You'll find that Computer Science can be much harder on typos because computers don't understand them, so when you do make them you tend to notice and fix them. Seriously, you knew what I meant by usely, why bother bringing it up?

incorrect logic

GARGH!!!!!!!!!!!!!!! 0.3 != 1/3! Its 0.3 recurring, which when you multiply by 3 equals 0.9 recurring, which you can easily prove is 1.

 

[Plurralbles]

the example was kind of stupid

 

[Drug Crazed]

Well, yes. But one would hope that if someone sucked at 'Mechanics 1' they wouldn't then go "OH BOY, I CAN'T WAIT FOR MECHANICS 2: REVENGE OF THE STUPID!", to follow your example.
I say 'You should just accept it and move on' in a sense that 'Yes, its stupid, now learn it, LEARN IT HARD' Accept the fact you're having problems with it and try harder to understand it, because it ain't changing or getting less obtuse.

One would also hope they weren't doing Further Maths and thus needed to do both modules.

The issue wasn't that M1 wasn't understandable. I resat it and got the extra marks because my M2 teacher went over it again with me. The teaching was bad, not me. Especially since after M1 made sense, all of M2 did.

In other news: I HATE UNREADABLE CAPTCHA

 

[Dastardly]

snip

When you evaluate the "truth" of a statement, you aren't evaluating whether it's useful. You're evaluating whether the logic is sound.

If A, then B. In this case, A is "medicine," and B is "feel better." And you have four possible permutations of truth/falsehood here:

The information we are given tells us that medicine will make you feel better. Knowing this, if:

1. A and B are both true, the statement is "Take medicine, feel better." This is true.

2. A is true, B is false, so the statement is "Take medicine, don't feel better." This doesn't line up with the information we are originally given, so it's false.

3. A is false, B is true, so the statement is "Don't take medicine, feel better." Since the information doesn't tell us medicine is the ONLY way to feel better (it only tells us that taking the medicine will definitely do the job), we can't call this statement "false." It's true, if only on a technicality--it's logically sound.

4. Both A and B are false, so the statement is "Don't take medicine, don't feel better." Also lines up with the information we're given, so it is logically sound, and therefore true.

Your teacher is using a useful technique when teaching students about logic--the usefulness of a statement, or whether or not you agree with the statement, is separate from whether or not the logic behind the statement is internally consistent with the information upon which it is based.

For a better understanding of If/Then, and the logic behind why certain statements are true (sound) or false (unsound), consider this example:

"If the animal is a dog, it is a mammal." - This is the information we are given, which is therefore assumed to be true for the purposes of these operations. Assumptions are useful, just as you assume a chair will support your weight without extensive testing each time you sit. Conveniently, we also know this to be scientifically true (dogs are, in fact, mammals), but that isn't important except to help you understand how if/then statements work.

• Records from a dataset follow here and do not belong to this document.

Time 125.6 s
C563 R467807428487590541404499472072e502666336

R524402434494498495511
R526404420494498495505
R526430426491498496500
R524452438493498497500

So, knowing this, let's assume each of the following:

1. A and B are both true: "The animal is a dog, therefore it is a mammal." Makes sense. Dogs are mammals.

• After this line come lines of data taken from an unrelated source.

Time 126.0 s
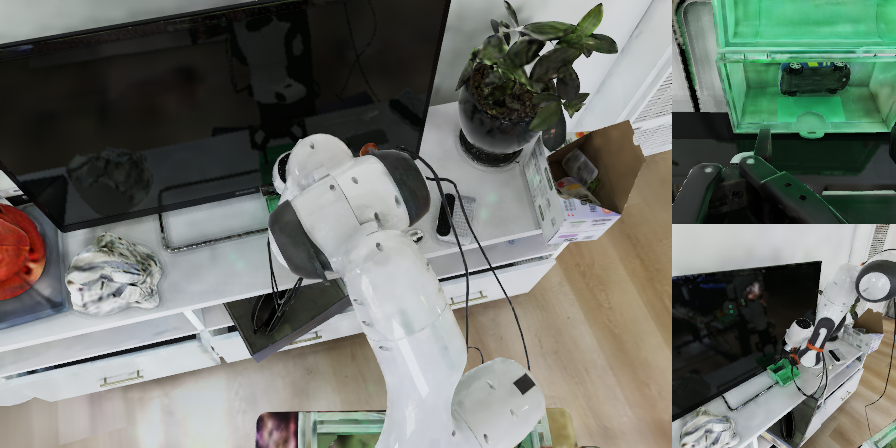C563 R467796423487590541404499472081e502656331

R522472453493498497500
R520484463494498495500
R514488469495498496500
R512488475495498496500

2. A is true, B is false: "The animal is a dog, and it is not a mammal." This conflicts with the information we are given, so it is false. There are no such things as non-mammal dogs.

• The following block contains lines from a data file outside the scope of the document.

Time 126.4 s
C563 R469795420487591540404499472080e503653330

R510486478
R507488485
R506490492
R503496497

3. A is false, B is true: "The animal is not a dog, and it is a mammal." This doesn't conflict with our information--we aren't told that ONLY dogs can be mammals, just that dogs themselves must be mammals. This statement is consistent with our information, so it is true. It could be a cat, after all.

4. A is false, B is false: "The animal is not a dog, and it is not a mammal." This also does not conflict with the information we are given. It could be a lizard--not a dog, not a mammal. This statement isn't useful, but it is logically sound.

THE ONLY way for an 'if/then' statement to be false is if we satisfy the "IF," and the "THEN" result does not occur. This would mean that the original statement would be false. Since you cannot falsify the GIVEN, it is instead the CONCLUSION that is false.